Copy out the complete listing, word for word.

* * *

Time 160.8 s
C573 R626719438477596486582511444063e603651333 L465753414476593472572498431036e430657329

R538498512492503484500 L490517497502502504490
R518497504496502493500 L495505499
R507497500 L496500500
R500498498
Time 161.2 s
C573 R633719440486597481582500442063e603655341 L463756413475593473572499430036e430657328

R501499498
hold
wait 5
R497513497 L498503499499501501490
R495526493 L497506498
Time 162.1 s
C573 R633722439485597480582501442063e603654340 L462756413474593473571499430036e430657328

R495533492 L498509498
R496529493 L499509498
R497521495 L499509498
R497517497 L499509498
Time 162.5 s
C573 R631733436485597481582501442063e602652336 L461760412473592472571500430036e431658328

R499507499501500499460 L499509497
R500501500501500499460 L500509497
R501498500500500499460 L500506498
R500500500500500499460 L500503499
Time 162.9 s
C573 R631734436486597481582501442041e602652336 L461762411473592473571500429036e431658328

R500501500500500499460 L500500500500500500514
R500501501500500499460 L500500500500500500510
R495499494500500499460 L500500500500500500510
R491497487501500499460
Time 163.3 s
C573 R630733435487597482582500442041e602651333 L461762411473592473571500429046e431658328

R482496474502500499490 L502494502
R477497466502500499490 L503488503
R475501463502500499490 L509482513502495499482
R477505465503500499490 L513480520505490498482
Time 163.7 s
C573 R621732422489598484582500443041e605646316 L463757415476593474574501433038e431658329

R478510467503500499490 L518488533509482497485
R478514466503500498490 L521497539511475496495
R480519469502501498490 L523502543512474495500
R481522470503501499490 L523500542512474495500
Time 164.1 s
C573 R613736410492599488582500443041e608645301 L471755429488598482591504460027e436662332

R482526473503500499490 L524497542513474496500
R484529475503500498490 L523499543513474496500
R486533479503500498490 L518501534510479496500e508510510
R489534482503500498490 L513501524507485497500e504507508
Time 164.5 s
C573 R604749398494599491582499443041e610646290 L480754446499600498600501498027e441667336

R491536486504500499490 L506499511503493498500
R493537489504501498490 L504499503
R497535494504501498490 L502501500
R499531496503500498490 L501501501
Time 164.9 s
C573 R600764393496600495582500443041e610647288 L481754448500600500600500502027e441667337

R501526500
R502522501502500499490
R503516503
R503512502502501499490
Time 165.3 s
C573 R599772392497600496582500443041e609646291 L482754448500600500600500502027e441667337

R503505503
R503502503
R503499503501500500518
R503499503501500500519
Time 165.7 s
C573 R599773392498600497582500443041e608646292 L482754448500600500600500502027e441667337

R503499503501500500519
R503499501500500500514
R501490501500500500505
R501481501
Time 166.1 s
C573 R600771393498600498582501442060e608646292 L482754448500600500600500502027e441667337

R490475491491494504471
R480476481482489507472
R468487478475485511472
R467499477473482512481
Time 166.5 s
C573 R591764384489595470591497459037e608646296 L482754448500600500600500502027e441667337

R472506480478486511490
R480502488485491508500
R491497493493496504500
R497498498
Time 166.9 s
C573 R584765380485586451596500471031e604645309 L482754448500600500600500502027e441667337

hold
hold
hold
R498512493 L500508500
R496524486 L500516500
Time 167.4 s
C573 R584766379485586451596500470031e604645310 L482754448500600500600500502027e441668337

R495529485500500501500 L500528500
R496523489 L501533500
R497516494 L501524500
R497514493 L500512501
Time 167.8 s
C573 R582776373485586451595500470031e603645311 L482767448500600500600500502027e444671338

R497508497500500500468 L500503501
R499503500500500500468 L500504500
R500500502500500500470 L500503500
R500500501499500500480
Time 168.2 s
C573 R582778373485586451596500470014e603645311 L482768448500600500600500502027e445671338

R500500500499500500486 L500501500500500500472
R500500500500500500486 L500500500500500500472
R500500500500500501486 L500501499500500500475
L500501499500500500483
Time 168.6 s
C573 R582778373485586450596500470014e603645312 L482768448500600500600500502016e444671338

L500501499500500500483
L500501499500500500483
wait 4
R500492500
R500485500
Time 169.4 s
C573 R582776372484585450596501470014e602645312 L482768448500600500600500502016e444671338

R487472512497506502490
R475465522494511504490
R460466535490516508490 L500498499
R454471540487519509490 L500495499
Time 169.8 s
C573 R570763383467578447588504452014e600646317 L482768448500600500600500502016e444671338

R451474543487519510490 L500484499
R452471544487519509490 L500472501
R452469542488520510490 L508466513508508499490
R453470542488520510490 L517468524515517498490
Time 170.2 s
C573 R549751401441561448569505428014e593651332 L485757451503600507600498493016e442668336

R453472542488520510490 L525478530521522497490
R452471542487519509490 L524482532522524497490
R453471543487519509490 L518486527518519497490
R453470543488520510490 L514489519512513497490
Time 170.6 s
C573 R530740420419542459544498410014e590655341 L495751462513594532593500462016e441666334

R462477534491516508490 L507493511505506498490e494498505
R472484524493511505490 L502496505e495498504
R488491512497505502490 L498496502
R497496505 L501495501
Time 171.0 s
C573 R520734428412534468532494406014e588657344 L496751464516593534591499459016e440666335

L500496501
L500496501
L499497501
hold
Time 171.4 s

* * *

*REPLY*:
Time 160.8 s
C573 R626719438477596486582511444063e603651333 L465753414476593472572498431036e430657329

R538498512492503484500 L490517497502502504490
R518497504496502493500 L495505499
R507497500 L496500500
R500498498
Time 161.2 s
C573 R633719440486597481582500442063e603655341 L463756413475593473572499430036e430657328

R501499498
hold
wait 5
R497513497 L498503499499501501490
R495526493 L497506498
Time 162.1 s
C573 R633722439485597480582501442063e603654340 L462756413474593473571499430036e430657328

R495533492 L498509498
R496529493 L499509498
R497521495 L499509498
R497517497 L499509498
Time 162.5 s
C573 R631733436485597481582501442063e602652336 L461760412473592472571500430036e431658328

R499507499501500499460 L499509497
R500501500501500499460 L500509497
R501498500500500499460 L500506498
R500500500500500499460 L500503499
Time 162.9 s
C573 R631734436486597481582501442041e602652336 L461762411473592473571500429036e431658328

R500501500500500499460 L500500500500500500514
R500501501500500499460 L500500500500500500510
R495499494500500499460 L500500500500500500510
R491497487501500499460
Time 163.3 s
C573 R630733435487597482582500442041e602651333 L461762411473592473571500429046e431658328

R482496474502500499490 L502494502
R477497466502500499490 L503488503
R475501463502500499490 L509482513502495499482
R477505465503500499490 L513480520505490498482
Time 163.7 s
C573 R621732422489598484582500443041e605646316 L463757415476593474574501433038e431658329

R478510467503500499490 L518488533509482497485
R478514466503500498490 L521497539511475496495
R480519469502501498490 L523502543512474495500
R481522470503501499490 L523500542512474495500
Time 164.1 s
C573 R613736410492599488582500443041e608645301 L471755429488598482591504460027e436662332

R482526473503500499490 L524497542513474496500
R484529475503500498490 L523499543513474496500
R486533479503500498490 L518501534510479496500e508510510
R489534482503500498490 L513501524507485497500e504507508
Time 164.5 s
C573 R604749398494599491582499443041e610646290 L480754446499600498600501498027e441667336

R491536486504500499490 L506499511503493498500
R493537489504501498490 L504499503
R497535494504501498490 L502501500
R499531496503500498490 L501501501
Time 164.9 s
C573 R600764393496600495582500443041e610647288 L481754448500600500600500502027e441667337

R501526500
R502522501502500499490
R503516503
R503512502502501499490
Time 165.3 s
C573 R599772392497600496582500443041e609646291 L482754448500600500600500502027e441667337

R503505503
R503502503
R503499503501500500518
R503499503501500500519
Time 165.7 s
C573 R599773392498600497582500443041e608646292 L482754448500600500600500502027e441667337

R503499503501500500519
R503499501500500500514
R501490501500500500505
R501481501
Time 166.1 s
C573 R600771393498600498582501442060e608646292 L482754448500600500600500502027e441667337

R490475491491494504471
R480476481482489507472
R468487478475485511472
R467499477473482512481
Time 166.5 s
C573 R591764384489595470591497459037e608646296 L482754448500600500600500502027e441667337

R472506480478486511490
R480502488485491508500
R491497493493496504500
R497498498
Time 166.9 s
C573 R584765380485586451596500471031e604645309 L482754448500600500600500502027e441667337

hold
hold
hold
R498512493 L500508500
R496524486 L500516500
Time 167.4 s
C573 R584766379485586451596500470031e604645310 L482754448500600500600500502027e441668337

R495529485500500501500 L500528500
R496523489 L501533500
R497516494 L501524500
R497514493 L500512501
Time 167.8 s
C573 R582776373485586451595500470031e603645311 L482767448500600500600500502027e444671338

R497508497500500500468 L500503501
R499503500500500500468 L500504500
R500500502500500500470 L500503500
R500500501499500500480
Time 168.2 s
C573 R582778373485586451596500470014e603645311 L482768448500600500600500502027e445671338

R500500500499500500486 L500501500500500500472
R500500500500500500486 L500500500500500500472
R500500500500500501486 L500501499500500500475
L500501499500500500483
Time 168.6 s
C573 R582778373485586450596500470014e603645312 L482768448500600500600500502016e444671338

L500501499500500500483
L500501499500500500483
wait 4
R500492500
R500485500
Time 169.4 s
C573 R582776372484585450596501470014e602645312 L482768448500600500600500502016e444671338

R487472512497506502490
R475465522494511504490
R460466535490516508490 L500498499
R454471540487519509490 L500495499
Time 169.8 s
C573 R570763383467578447588504452014e600646317 L482768448500600500600500502016e444671338

R451474543487519510490 L500484499
R452471544487519509490 L500472501
R452469542488520510490 L508466513508508499490
R453470542488520510490 L517468524515517498490
Time 170.2 s
C573 R549751401441561448569505428014e593651332 L485757451503600507600498493016e442668336

R453472542488520510490 L525478530521522497490
R452471542487519509490 L524482532522524497490
R453471543487519509490 L518486527518519497490
R453470543488520510490 L514489519512513497490
Time 170.6 s
C573 R530740420419542459544498410014e590655341 L495751462513594532593500462016e441666334

R462477534491516508490 L507493511505506498490e494498505
R472484524493511505490 L502496505e495498504
R488491512497505502490 L498496502
R497496505 L501495501
Time 171.0 s
C573 R520734428412534468532494406014e588657344 L496751464516593534591499459016e440666335

L500496501
L500496501
L499497501
hold
Time 171.4 s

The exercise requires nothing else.